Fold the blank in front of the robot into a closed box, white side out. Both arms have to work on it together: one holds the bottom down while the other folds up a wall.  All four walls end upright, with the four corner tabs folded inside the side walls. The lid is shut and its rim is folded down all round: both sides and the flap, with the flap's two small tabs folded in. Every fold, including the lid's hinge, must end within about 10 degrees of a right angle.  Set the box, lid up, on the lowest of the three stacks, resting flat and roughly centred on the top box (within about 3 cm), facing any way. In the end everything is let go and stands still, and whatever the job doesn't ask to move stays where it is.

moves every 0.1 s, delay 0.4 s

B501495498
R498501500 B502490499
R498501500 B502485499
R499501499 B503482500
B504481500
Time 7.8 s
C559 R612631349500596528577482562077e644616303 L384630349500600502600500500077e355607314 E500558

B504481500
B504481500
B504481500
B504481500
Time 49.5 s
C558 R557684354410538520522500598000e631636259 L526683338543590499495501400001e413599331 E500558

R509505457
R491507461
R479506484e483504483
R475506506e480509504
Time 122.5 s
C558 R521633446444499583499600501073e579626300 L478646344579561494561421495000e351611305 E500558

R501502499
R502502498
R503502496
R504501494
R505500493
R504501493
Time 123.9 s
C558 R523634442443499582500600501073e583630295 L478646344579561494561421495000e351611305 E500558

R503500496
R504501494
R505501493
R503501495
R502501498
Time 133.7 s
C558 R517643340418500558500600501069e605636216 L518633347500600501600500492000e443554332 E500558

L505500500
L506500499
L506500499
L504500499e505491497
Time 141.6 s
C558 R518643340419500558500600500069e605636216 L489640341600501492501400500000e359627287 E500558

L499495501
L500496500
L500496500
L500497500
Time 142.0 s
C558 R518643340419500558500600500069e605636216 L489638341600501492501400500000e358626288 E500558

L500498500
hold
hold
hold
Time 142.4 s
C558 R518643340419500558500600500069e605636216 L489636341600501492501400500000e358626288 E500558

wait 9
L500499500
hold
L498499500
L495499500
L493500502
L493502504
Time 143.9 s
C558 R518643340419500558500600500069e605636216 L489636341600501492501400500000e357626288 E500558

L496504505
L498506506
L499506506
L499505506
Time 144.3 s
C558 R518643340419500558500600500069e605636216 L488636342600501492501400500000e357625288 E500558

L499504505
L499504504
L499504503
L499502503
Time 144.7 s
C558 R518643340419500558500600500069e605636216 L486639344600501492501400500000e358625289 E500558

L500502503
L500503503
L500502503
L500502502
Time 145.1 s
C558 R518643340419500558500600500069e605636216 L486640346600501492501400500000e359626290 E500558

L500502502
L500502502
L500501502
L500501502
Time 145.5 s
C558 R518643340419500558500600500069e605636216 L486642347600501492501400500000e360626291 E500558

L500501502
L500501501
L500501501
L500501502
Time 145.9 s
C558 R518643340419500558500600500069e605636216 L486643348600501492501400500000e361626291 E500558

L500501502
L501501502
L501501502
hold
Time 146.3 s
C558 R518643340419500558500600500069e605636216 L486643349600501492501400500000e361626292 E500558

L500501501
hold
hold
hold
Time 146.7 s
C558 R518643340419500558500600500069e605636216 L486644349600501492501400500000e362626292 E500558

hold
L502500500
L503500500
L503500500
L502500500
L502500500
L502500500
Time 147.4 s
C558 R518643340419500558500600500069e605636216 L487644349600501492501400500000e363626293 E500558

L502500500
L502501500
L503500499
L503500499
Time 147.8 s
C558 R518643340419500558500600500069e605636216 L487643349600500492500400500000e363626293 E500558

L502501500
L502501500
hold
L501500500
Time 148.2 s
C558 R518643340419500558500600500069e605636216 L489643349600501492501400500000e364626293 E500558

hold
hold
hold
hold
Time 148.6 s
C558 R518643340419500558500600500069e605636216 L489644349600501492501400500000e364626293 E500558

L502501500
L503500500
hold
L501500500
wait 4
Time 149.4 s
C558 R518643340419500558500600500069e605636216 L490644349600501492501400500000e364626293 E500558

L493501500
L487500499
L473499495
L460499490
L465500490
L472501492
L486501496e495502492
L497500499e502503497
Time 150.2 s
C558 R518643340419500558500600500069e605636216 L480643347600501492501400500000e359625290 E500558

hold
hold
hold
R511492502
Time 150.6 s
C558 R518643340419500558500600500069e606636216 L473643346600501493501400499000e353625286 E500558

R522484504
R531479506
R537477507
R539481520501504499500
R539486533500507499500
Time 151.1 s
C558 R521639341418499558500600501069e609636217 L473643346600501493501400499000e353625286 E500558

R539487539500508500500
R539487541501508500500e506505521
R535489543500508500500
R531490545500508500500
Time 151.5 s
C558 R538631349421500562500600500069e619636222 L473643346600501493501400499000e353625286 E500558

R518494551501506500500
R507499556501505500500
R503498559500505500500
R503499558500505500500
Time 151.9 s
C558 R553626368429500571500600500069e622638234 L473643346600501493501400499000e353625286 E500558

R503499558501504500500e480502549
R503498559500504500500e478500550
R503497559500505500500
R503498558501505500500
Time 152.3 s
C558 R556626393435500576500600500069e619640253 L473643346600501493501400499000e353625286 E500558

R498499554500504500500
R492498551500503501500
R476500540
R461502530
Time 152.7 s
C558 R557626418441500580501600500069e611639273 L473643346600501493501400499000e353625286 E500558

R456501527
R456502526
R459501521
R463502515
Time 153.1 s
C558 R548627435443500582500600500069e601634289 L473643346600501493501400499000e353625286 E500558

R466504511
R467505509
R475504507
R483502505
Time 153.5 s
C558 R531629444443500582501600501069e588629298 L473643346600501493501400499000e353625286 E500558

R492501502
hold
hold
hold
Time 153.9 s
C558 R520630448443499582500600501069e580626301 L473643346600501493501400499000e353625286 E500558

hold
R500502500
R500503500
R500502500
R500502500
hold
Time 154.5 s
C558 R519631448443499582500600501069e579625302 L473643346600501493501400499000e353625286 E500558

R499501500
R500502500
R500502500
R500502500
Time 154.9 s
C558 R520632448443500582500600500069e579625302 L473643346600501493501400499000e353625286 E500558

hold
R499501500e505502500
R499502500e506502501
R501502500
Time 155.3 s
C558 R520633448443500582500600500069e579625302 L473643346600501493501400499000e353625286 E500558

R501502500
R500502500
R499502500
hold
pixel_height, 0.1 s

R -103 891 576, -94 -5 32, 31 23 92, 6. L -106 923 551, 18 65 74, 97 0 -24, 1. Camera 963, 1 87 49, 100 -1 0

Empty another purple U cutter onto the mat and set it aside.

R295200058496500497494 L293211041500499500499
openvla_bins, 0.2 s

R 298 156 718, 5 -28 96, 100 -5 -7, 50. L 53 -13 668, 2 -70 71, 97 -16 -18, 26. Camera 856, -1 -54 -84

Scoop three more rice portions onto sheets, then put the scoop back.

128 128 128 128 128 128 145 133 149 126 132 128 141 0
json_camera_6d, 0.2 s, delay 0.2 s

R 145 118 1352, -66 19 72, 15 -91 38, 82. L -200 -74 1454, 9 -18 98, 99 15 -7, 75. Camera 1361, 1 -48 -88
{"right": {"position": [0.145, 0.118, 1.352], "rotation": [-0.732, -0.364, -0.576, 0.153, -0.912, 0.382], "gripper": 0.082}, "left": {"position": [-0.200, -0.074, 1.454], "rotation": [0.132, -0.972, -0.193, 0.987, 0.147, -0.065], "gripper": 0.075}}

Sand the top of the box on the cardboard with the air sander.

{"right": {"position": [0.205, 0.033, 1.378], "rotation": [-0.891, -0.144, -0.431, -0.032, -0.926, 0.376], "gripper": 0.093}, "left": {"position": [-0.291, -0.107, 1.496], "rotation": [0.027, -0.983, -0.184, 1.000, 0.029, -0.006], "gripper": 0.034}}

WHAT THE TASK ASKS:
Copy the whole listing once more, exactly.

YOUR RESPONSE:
Fold the blank in front of the robot into a closed box, white side out. Both arms have to work on it together: one holds the bottom down while the other folds up a wall.  All four walls end upright, with the four corner tabs folded inside the side walls. The lid is shut and its rim is folded down all round: both sides and the flap, with the flap's two small tabs folded in. Every fold, including the lid's hinge, must end within about 10 degrees of a right angle.  Set the box, lid up, on the lowest of the three stacks, resting flat and roughly centred on the top box (within about 3 cm), facing any way. In the end everything is let go and stands still, and whatever the job doesn't ask to move stays where it is.

moves every 0.1 s, delay 0.4 s

B501495498
R498501500 B502490499
R498501500 B502485499
R499501499 B503482500
B504481500
Time 7.8 s
C559 R612631349500596528577482562077e644616303 L384630349500600502600500500077e355607314 E500558

B504481500
B504481500
B504481500
B504481500
Time 49.5 s
C558 R557684354410538520522500598000e631636259 L526683338543590499495501400001e413599331 E500558

R509505457
R491507461
R479506484e483504483
R475506506e480509504
Time 122.5 s
C558 R521633446444499583499600501073e579626300 L478646344579561494561421495000e351611305 E500558

R501502499
R502502498
R503502496
R504501494
R505500493
R504501493
Time 123.9 s
C558 R523634442443499582500600501073e583630295 L478646344579561494561421495000e351611305 E500558

R503500496
R504501494
R505501493
R503501495
R502501498
Time 133.7 s
C558 R517643340418500558500600501069e605636216 L518633347500600501600500492000e443554332 E500558

L505500500
L506500499
L506500499
L504500499e505491497
Time 141.6 s
C558 R518643340419500558500600500069e605636216 L489640341600501492501400500000e359627287 E500558

L499495501
L500496500
L500496500
L500497500
Time 142.0 s
C558 R518643340419500558500600500069e605636216 L489638341600501492501400500000e358626288 E500558

L500498500
hold
hold
hold
Time 142.4 s
C558 R518643340419500558500600500069e605636216 L489636341600501492501400500000e358626288 E500558

wait 9
L500499500
hold
L498499500
L495499500
L493500502
L493502504
Time 143.9 s
C558 R518643340419500558500600500069e605636216 L489636341600501492501400500000e357626288 E500558

L496504505
L498506506
L499506506
L499505506
Time 144.3 s
C558 R518643340419500558500600500069e605636216 L488636342600501492501400500000e357625288 E500558

L499504505
L499504504
L499504503
L499502503
Time 144.7 s
C558 R518643340419500558500600500069e605636216 L486639344600501492501400500000e358625289 E500558

L500502503
L500503503
L500502503
L500502502
Time 145.1 s
C558 R518643340419500558500600500069e605636216 L486640346600501492501400500000e359626290 E500558

L500502502
L500502502
L500501502
L500501502
Time 145.5 s
C558 R518643340419500558500600500069e605636216 L486642347600501492501400500000e360626291 E500558

L500501502
L500501501
L500501501
L500501502
Time 145.9 s
C558 R518643340419500558500600500069e605636216 L486643348600501492501400500000e361626291 E500558

L500501502
L501501502
L501501502
hold
Time 146.3 s
C558 R518643340419500558500600500069e605636216 L486643349600501492501400500000e361626292 E500558

L500501501
hold
hold
hold
Time 146.7 s
C558 R518643340419500558500600500069e605636216 L486644349600501492501400500000e362626292 E500558

hold
L502500500
L503500500
L503500500
L502500500
L502500500
L502500500
Time 147.4 s
C558 R518643340419500558500600500069e605636216 L487644349600501492501400500000e363626293 E500558

L502500500
L502501500
L503500499
L503500499
Time 147.8 s
C558 R518643340419500558500600500069e605636216 L487643349600500492500400500000e363626293 E500558

L502501500
L502501500
hold
L501500500
Time 148.2 s
C558 R518643340419500558500600500069e605636216 L489643349600501492501400500000e364626293 E500558

hold
hold
hold
hold
Time 148.6 s
C558 R518643340419500558500600500069e605636216 L489644349600501492501400500000e364626293 E500558

L502501500
L503500500
hold
L501500500
wait 4
Time 149.4 s
C558 R518643340419500558500600500069e605636216 L490644349600501492501400500000e364626293 E500558

L493501500
L487500499
L473499495
L460499490
L465500490
L472501492
L486501496e495502492
L497500499e502503497
Time 150.2 s
C558 R518643340419500558500600500069e605636216 L480643347600501492501400500000e359625290 E500558

hold
hold
hold
R511492502
Time 150.6 s
C558 R518643340419500558500600500069e606636216 L473643346600501493501400499000e353625286 E500558

R522484504
R531479506
R537477507
R539481520501504499500
R539486533500507499500
Time 151.1 s
C558 R521639341418499558500600501069e609636217 L473643346600501493501400499000e353625286 E500558

R539487539500508500500
R539487541501508500500e506505521
R535489543500508500500
R531490545500508500500
Time 151.5 s
C558 R538631349421500562500600500069e619636222 L473643346600501493501400499000e353625286 E500558

R518494551501506500500
R507499556501505500500
R503498559500505500500
R503499558500505500500
Time 151.9 s
C558 R553626368429500571500600500069e622638234 L473643346600501493501400499000e353625286 E500558

R503499558501504500500e480502549
R503498559500504500500e478500550
R503497559500505500500
R503498558501505500500
Time 152.3 s
C558 R556626393435500576500600500069e619640253 L473643346600501493501400499000e353625286 E500558

R498499554500504500500
R492498551500503501500
R476500540
R461502530
Time 152.7 s
C558 R557626418441500580501600500069e611639273 L473643346600501493501400499000e353625286 E500558

R456501527
R456502526
R459501521
R463502515
Time 153.1 s
C558 R548627435443500582500600500069e601634289 L473643346600501493501400499000e353625286 E500558

R466504511
R467505509
R475504507
R483502505
Time 153.5 s
C558 R531629444443500582501600501069e588629298 L473643346600501493501400499000e353625286 E500558

R492501502
hold
hold
hold
Time 153.9 s
C558 R520630448443499582500600501069e580626301 L473643346600501493501400499000e353625286 E500558

hold
R500502500
R500503500
R500502500
R500502500
hold
Time 154.5 s
C558 R519631448443499582500600501069e579625302 L473643346600501493501400499000e353625286 E500558

R499501500
R500502500
R500502500
R500502500
Time 154.9 s
C558 R520632448443500582500600500069e579625302 L473643346600501493501400499000e353625286 E500558

hold
R499501500e505502500
R499502500e506502501
R501502500
Time 155.3 s
C558 R520633448443500582500600500069e579625302 L473643346600501493501400499000e353625286 E500558

R501502500
R500502500
R499502500
hold
pixel_height, 0.1 s

R -103 891 576, -94 -5 32, 31 23 92, 6. L -106 923 551, 18 65 74, 97 0 -24, 1. Camera 963, 1 87 49, 100 -1 0

Empty another purple U cutter onto the mat and set it aside.

R295200058496500497494 L293211041500499500499
openvla_bins, 0.2 s

R 298 156 718, 5 -28 96, 100 -5 -7, 50. L 53 -13 668, 2 -70 71, 97 -16 -18, 26. Camera 856, -1 -54 -84

Scoop three more rice portions onto sheets, then put the scoop back.

128 128 128 128 128 128 145 133 149 126 132 128 141 0
json_camera_6d, 0.2 s, delay 0.2 s

R 145 118 1352, -66 19 72, 15 -91 38, 82. L -200 -74 1454, 9 -18 98, 99 15 -7, 75. Camera 1361, 1 -48 -88
{"right": {"position": [0.145, 0.118, 1.352], "rotation": [-0.732, -0.364, -0.576, 0.153, -0.912, 0.382], "gripper": 0.082}, "left": {"position": [-0.200, -0.074, 1.454], "rotation": [0.132, -0.972, -0.193, 0.987, 0.147, -0.065], "gripper": 0.075}}

Sand the top of the box on the cardboard with the air sander.

{"right": {"position": [0.205, 0.033, 1.378], "rotation": [-0.891, -0.144, -0.431, -0.032, -0.926, 0.376], "gripper": 0.093}, "left": {"position": [-0.291, -0.107, 1.496], "rotation": [0.027, -0.983, -0.184, 1.000, 0.029, -0.006], "gripper": 0.034}}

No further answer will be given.